Soldat, der an der Front überlebte, wurde an einem Zebrastreifen von einem Jaguar angefahren: Der Fall wurde vor Gericht gebracht.

Soldat, der an der Front überlebte, wurde an einem Zebrastreifen von einem Jaguar angefahren: Der Fall wurde vor Gericht gebracht
Soldat, der an der Front überlebte, wurde an einem Zebrastreifen von einem Jaguar angefahren: Der Fall wurde vor Gericht gebracht

Nach Angaben von ТСН: Der Fall des tödlichen Verkehrsunfalls in der Region Riwne wurde vor Gericht gebracht. Im Februar starb der 35-jährige Soldat Serhij Zabolotskyj, der schwere Verletzungen an der Front erlitten hatte. Tragischerweise starb er im Hinterland, als er an einem Zebrastreifen die Straße überquerte.

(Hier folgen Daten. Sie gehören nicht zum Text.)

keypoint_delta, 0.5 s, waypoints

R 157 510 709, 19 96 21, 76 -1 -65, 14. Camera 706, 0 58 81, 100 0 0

Die Familie von Serhij, die diesen Verlust zu betrauern hat, äußerte ihre Besorgnis, dass der Täter, ein Mitglied einer wohlhabenden Familie, möglicherweise ohne Strafe davongeht.

Tragödie am Zebrastreifen

Der Unfall ereignete sich, als Serhij, der von seinem Dienst zurückkehrte, unter die Räder eines teuren Autos am Zebrastreifen geriet.

„Durch den Zusammenstoß wurde der Fußgänger auf die rechte Fahrbahn geschleudert, wo ein weiteres Fahrzeug über ihn fuhr“, sagt die Staatsanwältin der Region Riwne, Lyudmila Shevchuk.

Zeugen behaupten, dass Serhij von einem „Schnösel“ in einem „Jaguar“ angefahren wurde.

„Berichten zufolge hat er sich dort umgesehen, und half nicht einmal, den „Audi“ anzuheben, um den Körper des Mannes herauszuholen“, sagt die Witwe Viktoria Zabolotska.

Die Angehörigen befürchten, dass der Fahrer ungestraft davonkommt

Serhijs Familie – seine Frau Viktoria und seine Mutter Halyna – sind stark besorgt, dass der Täter vor der Verantwortung entkommen könnte. Nach dem Unfall wurde der Fahrer des Jaguars ins Krankenhaus gebracht, wo er einen Monat verbrachte und keinen Kontakt zur Familie aufnahm.

„Wie uns die Leute gesagt haben, die sie kennen, ist das eine einflussreiche Familie“, fügt die Mutter des Verstorbenen, Halyna Zabolotska, hinzu.

Viktoria hörte zum ersten Mal die Stimme des Täters, als ein Bericht über die Tragödie im Fernsehen ausgestrahlt wurde.

„Unser Bericht wurde ausgestrahlt, und an demselben Tag hat er mich angerufen, um sich zu entschuldigen“, sagt die Witwe.

Gericht und Täter

Nach neun Monaten Ermittlungen wurde der Fall vor Gericht gebracht. Dem 29-jährigen Fahrer des Jaguars wurde Anklage erhoben, da sein Verhalten die Ursache für den Tod des Fußgängers war.

„Es wurde festgestellt, dass die Handlungen des 29-jährigen Fahrers zu den Konsequenzen geführt haben, also dem Tod des Fußgängers“, sagt die Staatsanwältin Lyudmila Shevchuk.

Erster Kommentar des Angeklagten

Im Gericht versuchte der Angeklagte, den Blick der Familie des Verstorbenen zu vermeiden, und wollte über seinen Anwalt die Beschlagnahme seines Autos aufheben lassen, doch das Gericht wies dies ab.

Der Angeklagte befindet sich nicht in Untersuchungshaft und hat keine Hausarrest, da er eine Kaution von 60.000 Hrywnja hinterlegt hat.

Er weigerte sich, zur Sache Stellung zu nehmen, gab aber einen kurzen Kommentar ab.

„Ich empfinde aufrichtiges Mitgefühl für die Betroffenen, und am schlimmsten ist, dass ein Soldat gestorben ist und wir die Zeit nicht zurückdrehen können. Weiter kann ich nichts sagen“, gesteht er.

Wenn die Schuld des Angeklagten im Gericht bewiesen wird, drohen ihm bis zu 8 Jahre Freiheitsstrafe.

Dieser Fall lenkt die öffentliche Aufmerksamkeit auf das Problem der Verantwortung von Fahrern in Verkehrsunfällen, insbesondere wenn es um das Anfahren von Fußgängern geht. Die Familie des Verstorbenen hofft auf ein faires Gericht und eine Bestrafung für den Täter.